Apakah Elyana akan bertahan dengan pernikahan ini atas nama cinta, sementara Excel mencintai perempuan lain?
Yuk kepoin kisahnya di sini, dalam judul "Ya, Aku Akan Pergi Mas Kapten"
WA 089520229628
FB Nasir Tupar
Karya ini diterbitkan atas izin NovelToon Hasna_Ramarta, isi konten hanyalah pandangan pribadi pembuatnya, tidak mewakili NovelToon sendiri
Bab 9 Elyana Mulai Mendiamkan Excel
Tepat kumandang adzan subuh, Elyana terbangun. Semalam setelah ia tersadar dari pingsan, ia sempat termenung dan meratapi kembali yang sudah terjadi, Elyana baru bisa tertidur jam satu dini hari.
Elyana tidak tahu apakah Nada mencarinya atau tidak, biasanya sekitar jam dua, Nada suka terbangun meminta susu. Tapi malam ini tidak. Entah Excel yang membuatkan atau gimana.

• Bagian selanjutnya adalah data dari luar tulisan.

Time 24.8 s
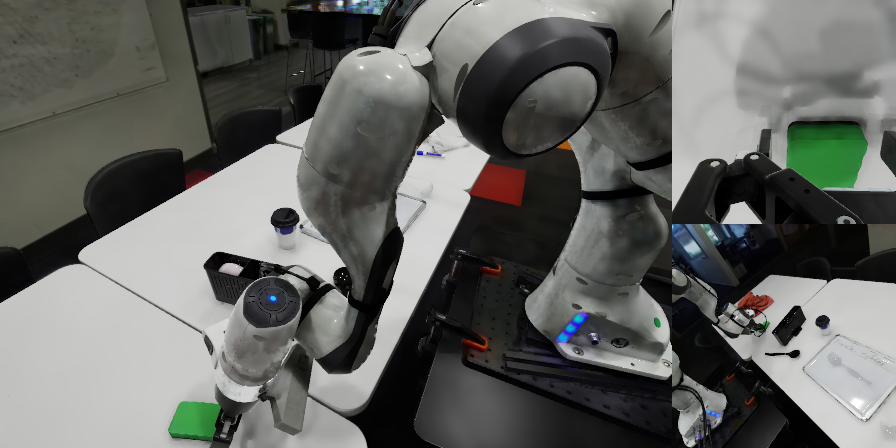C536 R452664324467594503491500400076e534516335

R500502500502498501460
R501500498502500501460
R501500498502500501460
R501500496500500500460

Perlahan Elyana bangkit, akan tetapi kepalanya sungguh terasa berat. Mungkin efek semalaman menangis dan marah menumpahkan perasaan kecewanya terhadap Excel. Kini kepala Elyana terasa sangat berat. Akan tetapi ia tetap harus bangkit dan ke kamar mandi untuk membersihkan diri.
Elyana bersimpuh di atas sajadah di penghujung sholatnya. Ia kembali menumpahkan perasaan kecewanya di sana. Berusaha berkomunikasi dengan sang Khalik kenapa ini terjadi, serta meminta diberi kekuatan untuk menghadapi semua ini.
Bagaimana pun juga rasa sakit ini begitu perih meskipun tidak berdarah. Elyana bukan bermaksud cengeng atau meratapi cinta. Mungkin ini adalah puncak dari segala perasaan yang selama ini dia pendam, sejak pertama kali mengarungi bahtera rumah tangga bersama Excel.
Elyana selalu berusaha dan menganggap sikap datar Excel adalah biasa dan setelan awal. Semua diperkuat oleh Yeri, kalau sikap datar Excel adalah hal biasa, biasa dilakukan laki-laki yang dijodohkan. Kalau dia tidak mencintai, tidak mungkin meminta haknya sampai Nada harus lahir ke dunia.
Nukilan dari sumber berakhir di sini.